Собрание сочинений в 4 томах. Том 1 | страница 13
Довлатов создал театр одного рассказчика. Его проза обретает дополнительное измерение, устный эквивалент. Любой ее фрагмент бессмысленно рассматривать только в контексте, подчиненном общей идее вещи. Настолько увлекательна его речевая аранжировка, его конкретное звучание. Фрагмент вписывается в целое лишь на сепаратных основаниях.
Композиционно довлатовское повествование разделено не на главы, а на абзацы, на микроновеллы. Как в чеховском театре, граница между ними — пауза. Любая из них грозит оказаться роковой — какой бы веселый, напрашивающийся на продолжение эпизод она ни заключала. Да и что ж веселиться? Хотя автор и превратил юмор в своего Вергилия, он знает: райские кущи на горизонте — безусловно декорация. Его странствия обрываются за кулисами, в весьма неуютном пространстве. В этой области уже не весело, а грустно. Грустно от нашей суматошной, пустой и трогательной жизни.
Так литературный метод сплетается с судьбой.
И вот что я думаю на этот счет:
Если человека спасает от катастрофы лицедейство, то — надо играть.
Мне всегда хотелось переадресовать Сереже эти пастернаковские, Мейерхольдам посвященные, строчки.
Артистизм был, по-моему, для Довлатова единственной панацеей от всех бед. Сознанием он обладал все-таки катастрофическим.
Вот, например, его нью-йоркская квартира, письменный стол. С боковой его стороны, прикрепленный к стойке стеллажа, висит на шнурке плотный запечатанный конверт. В любое время дня и ночи он маячит перед Сережиными глазами, едва он поднимает голову от листа бумаги или от пишущей машинки. Надпись на конверте — «Вскрыть после моей смерти» — показалась мне жутковатой аффектацией. Нечего теперь говорить — на самом деле это была демонстрация стремления к той последней и высшей степени точности и аккуратности, что диктуется уже не культивируемым стилем поведения, но нравственной потребностью писателя, в любую минуту готового уйти в иное измерение. Также и фраза, мелькнувшая в сочинениях Довлатова, о том, что, покупая новые ботинки, он последние годы всякий раз думал об одном: не в них ли его положат в гроб, — фраза эта оплачена, как и все в прозе Довлатова, жизнью. Жизнью писателя-артиста.

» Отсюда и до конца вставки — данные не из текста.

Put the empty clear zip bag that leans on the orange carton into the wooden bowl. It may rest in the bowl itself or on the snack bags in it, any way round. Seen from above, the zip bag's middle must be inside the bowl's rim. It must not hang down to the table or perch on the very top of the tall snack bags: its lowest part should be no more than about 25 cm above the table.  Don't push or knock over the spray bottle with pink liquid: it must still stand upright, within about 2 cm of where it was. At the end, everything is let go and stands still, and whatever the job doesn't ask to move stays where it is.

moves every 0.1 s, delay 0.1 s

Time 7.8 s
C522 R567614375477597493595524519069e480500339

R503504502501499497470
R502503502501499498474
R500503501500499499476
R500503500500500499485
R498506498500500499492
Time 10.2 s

Вспоминаю и другую надпись. 3 сентября 1976 года, приехав под вечер из Ленинграда в Пушкинские Горы, я тут же направился в деревню Березино, где Сережа тогда жил и должен был — по моим расчетам — веселиться в приятной компании. В избе я застал лишь его жену, Лену, одиноко бродившую над уже отключившимся мужем. За время моего отсутствия (как и Довлатов, я работал в Пушкинском заповеднике экскурсоводом) небогатый интерьер низкой горницы заметно украсился. На стене рядом с мутным треснувшим зеркалом выделялся приколотый с размаху всаженным ножом листок с крупной надписью: «35 ЛЕТ В ДЕРЬМЕ И ПОЗОРЕ». Так Сережа откликнулся на собственную круглую дату.